I am using a spring boot java project where I have mentioned one consumer group and just created one consumer instance. This will mean that if I poll data from this consumer it should by default read all the partitions and return data from all the partitions(entire topic data). Say I have 10 Kafka messages in my topic but whenever I use consumer.poll I get different number of records returned, sometimes I get 4, sometimes 6 and sometimes all 10.
Consumer<String, String> consumer = consumerFactory.createConsumer():
consumer.subscribe(Collections.singletonList(topic));
consumer.poll(duration.OfSeconds(1));
Set<TopicPartition> partitions = consumer.assignment();
consumer.seekToBeginning(partitions);
ConsumerRecords<String,String> records = consumer.poll(Duration.ofSeconds(10));
here each time different number of records are retrieved. How can we ensure that always all the 10 messages are read each time this functionality to read from topic is called. As I had only one consumer instance it should have given me data from all partitions, but on different runs of the application different subsets of messages are returned.
I also set AUTO_OFFSET_RESET_CONFIG to earliest and enable-auto-commit=false so that I can read all these 10 messages again and again as my functionality is always a full load of data.

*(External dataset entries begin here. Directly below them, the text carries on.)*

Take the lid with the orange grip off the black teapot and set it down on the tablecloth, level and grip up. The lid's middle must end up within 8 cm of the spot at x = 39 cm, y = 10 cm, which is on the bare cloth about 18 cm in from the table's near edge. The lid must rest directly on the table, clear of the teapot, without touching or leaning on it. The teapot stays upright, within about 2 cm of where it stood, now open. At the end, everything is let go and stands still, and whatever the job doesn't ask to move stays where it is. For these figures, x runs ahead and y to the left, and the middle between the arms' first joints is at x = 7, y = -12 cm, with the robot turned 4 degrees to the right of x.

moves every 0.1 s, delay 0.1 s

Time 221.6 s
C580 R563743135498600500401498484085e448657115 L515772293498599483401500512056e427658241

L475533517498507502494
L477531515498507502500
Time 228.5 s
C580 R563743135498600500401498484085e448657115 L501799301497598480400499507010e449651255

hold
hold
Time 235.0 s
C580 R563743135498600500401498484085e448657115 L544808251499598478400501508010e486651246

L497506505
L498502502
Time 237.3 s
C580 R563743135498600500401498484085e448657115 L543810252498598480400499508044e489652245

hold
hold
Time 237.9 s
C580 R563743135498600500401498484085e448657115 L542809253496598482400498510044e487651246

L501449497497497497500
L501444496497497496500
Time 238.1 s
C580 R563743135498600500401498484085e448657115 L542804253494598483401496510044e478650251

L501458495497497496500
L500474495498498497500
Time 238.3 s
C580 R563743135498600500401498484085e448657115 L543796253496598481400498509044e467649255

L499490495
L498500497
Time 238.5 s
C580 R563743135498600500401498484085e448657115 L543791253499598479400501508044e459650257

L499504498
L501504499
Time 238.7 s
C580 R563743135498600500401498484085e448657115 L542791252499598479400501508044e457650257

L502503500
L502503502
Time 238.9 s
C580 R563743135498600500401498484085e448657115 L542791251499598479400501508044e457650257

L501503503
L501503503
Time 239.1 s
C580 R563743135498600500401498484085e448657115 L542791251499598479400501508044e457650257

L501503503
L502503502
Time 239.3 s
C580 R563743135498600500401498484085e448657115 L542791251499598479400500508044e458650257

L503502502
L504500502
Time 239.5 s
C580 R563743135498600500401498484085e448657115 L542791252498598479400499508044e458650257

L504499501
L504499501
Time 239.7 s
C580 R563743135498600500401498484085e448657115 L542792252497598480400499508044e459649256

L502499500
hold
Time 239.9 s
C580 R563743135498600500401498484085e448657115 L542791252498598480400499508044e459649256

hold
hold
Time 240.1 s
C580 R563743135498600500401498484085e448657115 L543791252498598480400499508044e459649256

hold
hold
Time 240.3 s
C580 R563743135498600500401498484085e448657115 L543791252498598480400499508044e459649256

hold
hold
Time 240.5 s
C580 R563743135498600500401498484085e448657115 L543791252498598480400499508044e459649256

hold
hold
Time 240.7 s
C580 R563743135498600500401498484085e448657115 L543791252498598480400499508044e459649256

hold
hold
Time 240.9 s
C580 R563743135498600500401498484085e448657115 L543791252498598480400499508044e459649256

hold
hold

How can I solve this issue where I do not get different subsets of messages when consumed but get whole data each time. Please correct me if any understanding is wrong.
Execution observed:
The first poll is to ensure consumer is subscribed and assignment is complete else we get partitions count as 0. I found out my topic 2 partition-0 has 4 records and partition-2 has 6 records. My task is to get all 10 records returned (all data from start of all partitions) so I also did seekToBeginning(partitions). and sometimes I get the last line of code the poll return 10 records and sometimes it gives either 6 or 4. Also the initial poll is giving 0 records sometimes and after that we get either 6 or 4 in the second poll. Is there some code that will always read entire data as 10 always?